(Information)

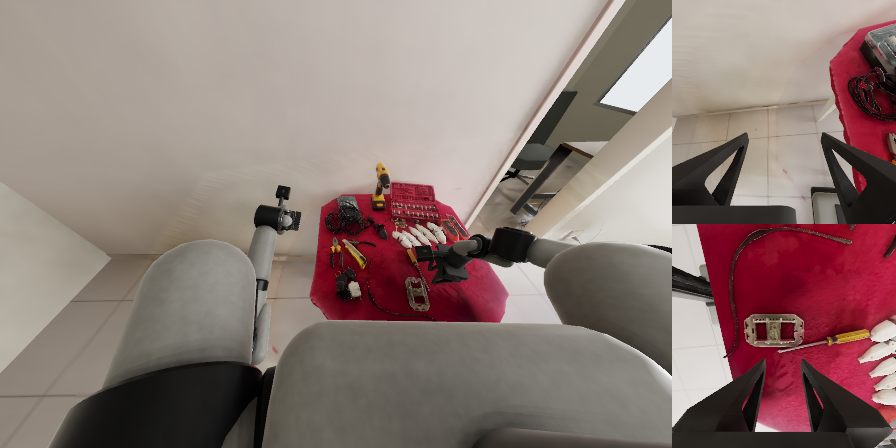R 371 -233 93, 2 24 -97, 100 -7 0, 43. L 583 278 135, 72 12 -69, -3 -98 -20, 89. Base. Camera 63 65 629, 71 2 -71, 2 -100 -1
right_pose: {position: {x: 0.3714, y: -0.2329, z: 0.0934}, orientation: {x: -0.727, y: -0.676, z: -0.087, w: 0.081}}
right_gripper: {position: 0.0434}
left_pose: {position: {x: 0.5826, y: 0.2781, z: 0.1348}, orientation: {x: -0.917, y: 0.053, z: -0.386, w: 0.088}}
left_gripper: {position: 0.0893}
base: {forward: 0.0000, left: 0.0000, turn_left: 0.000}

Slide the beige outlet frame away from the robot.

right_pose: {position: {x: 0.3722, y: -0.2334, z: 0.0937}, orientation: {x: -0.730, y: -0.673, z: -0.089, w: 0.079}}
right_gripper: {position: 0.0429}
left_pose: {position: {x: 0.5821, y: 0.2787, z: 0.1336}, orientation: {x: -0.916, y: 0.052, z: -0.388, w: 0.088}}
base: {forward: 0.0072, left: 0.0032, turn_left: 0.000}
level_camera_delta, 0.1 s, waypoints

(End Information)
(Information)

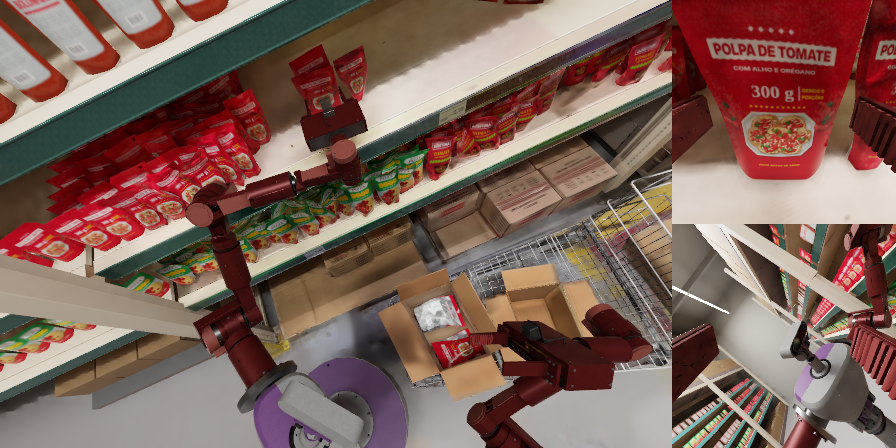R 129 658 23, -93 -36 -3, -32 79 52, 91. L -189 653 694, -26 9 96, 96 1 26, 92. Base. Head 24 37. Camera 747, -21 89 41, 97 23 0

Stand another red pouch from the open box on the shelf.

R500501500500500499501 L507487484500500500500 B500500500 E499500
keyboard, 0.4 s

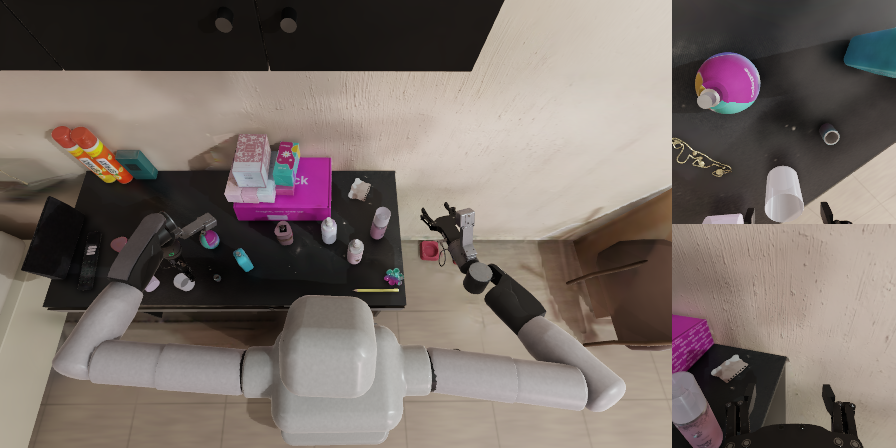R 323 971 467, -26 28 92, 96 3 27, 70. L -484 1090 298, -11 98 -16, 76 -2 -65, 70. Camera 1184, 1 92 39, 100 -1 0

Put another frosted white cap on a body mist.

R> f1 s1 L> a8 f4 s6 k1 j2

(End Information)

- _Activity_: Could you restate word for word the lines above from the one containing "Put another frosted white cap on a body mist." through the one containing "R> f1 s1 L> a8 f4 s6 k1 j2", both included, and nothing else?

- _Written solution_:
Put another frosted white cap on a body mist.

R> f1 s1 L> a8 f4 s6 k1 j2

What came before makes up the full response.